The Cypress String Quartet have assembled an excellent and
thought-provoking bundle of American music for this self-released
program. We’ve got one obvious favorite, Dvor(ák’s “American”
quartet, one slightly less obvious favorite in the string quartet
of Samuel Barber - from which he adapted his Adagio for
Strings - and one genuine rarity, by the marvelous early
20th century composer Charles Tomlinson Griffes.
These three pieces make for an excellent program, and if you
can adapt to some peculiarities in the sound you will enjoy
this immensely.
Let’s treat the sound first: something about the recording makes
the highest notes, including most everything by the first violin,
sound artificially papery and high, with a kind of rough edge.
It’s hard to describe, but it certainly does not sound normal;
the ear adjusts gradually, and now that I’ve heard the CD several
times the quirk is only occasionally bothersome.
It’s a pity, too, because the Cypress are really excellent throughout
the program. Their Dvor(ák is fresh, lively, and sensible, not
as unique as the Pavel Haas Quartet’s last year but not average
by any means. The players are clearly enjoying digging into
the rhythms and making the tunes feel like their own. The Barber
quartet, too, is extremely finely done, the work’s dark emotions
conveyed with enormous power, even in the tiny (two-minute)

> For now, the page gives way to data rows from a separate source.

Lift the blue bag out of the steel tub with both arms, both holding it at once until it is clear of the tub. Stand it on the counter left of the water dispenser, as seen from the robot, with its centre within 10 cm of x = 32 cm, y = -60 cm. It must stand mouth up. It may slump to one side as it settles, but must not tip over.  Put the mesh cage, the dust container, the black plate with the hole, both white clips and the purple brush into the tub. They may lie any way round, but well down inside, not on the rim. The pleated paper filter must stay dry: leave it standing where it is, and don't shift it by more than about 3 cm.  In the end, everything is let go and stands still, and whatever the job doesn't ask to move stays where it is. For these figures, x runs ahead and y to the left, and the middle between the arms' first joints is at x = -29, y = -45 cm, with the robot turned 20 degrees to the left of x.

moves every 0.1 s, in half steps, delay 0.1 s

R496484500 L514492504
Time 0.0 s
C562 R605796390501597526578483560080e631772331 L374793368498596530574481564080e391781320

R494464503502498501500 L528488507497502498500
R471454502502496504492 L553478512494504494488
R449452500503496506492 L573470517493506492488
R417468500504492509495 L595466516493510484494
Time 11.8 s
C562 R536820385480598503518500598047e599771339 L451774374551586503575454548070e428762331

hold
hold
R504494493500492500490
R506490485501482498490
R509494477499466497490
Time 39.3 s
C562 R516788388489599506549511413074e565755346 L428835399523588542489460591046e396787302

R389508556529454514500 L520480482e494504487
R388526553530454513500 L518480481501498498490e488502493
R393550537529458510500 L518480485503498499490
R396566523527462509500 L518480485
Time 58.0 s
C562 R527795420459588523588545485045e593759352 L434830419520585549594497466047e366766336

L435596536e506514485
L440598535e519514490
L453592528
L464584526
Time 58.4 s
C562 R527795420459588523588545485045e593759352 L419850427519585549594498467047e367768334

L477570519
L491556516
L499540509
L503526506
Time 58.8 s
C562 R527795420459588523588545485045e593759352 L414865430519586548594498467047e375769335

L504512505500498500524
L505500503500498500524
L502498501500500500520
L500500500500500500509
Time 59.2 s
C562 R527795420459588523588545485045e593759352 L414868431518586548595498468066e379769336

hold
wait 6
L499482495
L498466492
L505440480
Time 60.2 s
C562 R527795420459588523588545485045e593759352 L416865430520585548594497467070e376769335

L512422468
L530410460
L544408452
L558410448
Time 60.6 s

finale. I’d be hard-pressed to think of an orchestra which wrings
out the emotion of the Adagio for Strings with the
power and focus the Cypress Quartet bring to the adagio in its
original form here.
Dividing the Dvorák and the Barber are Griffes’ Two Sketches
on Indian Themes (1918-1919), which total up to a modest
ten minutes. Griffes was an ingenious composer who died far
too soon, in 1920, aged just 35, leaving behind a few impressionistic
orchestral works and a truly thrilling piano sonata which somehow
pairs well with Scriabin, Liszt, Prokofiev, and Gershwin.
His Two Sketches are wonderful miniature quartet-pieces
which call to mind not just Dvor(ák but Szymanowski and Janác(ek,
and in the finale there’s a hint of Prokofiev’s rhythms overlaid
with Dvorák-style tunes. Like a lot of Griffes’ music - the
extraordinary piano sonata, in particular - this evocative piece
really deserves to be programmed much more often than it is.
The Cypress players don’t have much competition: the Budapest
Quartet recorded it live at the Library of Congress in 1943
(now on Bridge Records) and the piece appeared in a Vox Box
along with a string quartet dubiously attributed to, of all
people, Benjamin Franklin. Incidentally, the most compelling
argument for Franklin’s authorship is that the piece is too
badly written to be by a real composer, which, having heard
the work, I can readily believe.
I’d like to recommend this without any reservations, for the
wonderful program - its merits make its brevity irrelevant -
and for the ardent advocacy given Barber and Griffes. The Cypress
String Quartet really is an ensemble with spontaneity and camaraderie.
I just wish that the recording engineer had figured out what
was going wrong with the treble. One to sample out of curiosity,
and MP3 buyers had better grab the Griffes straightaway.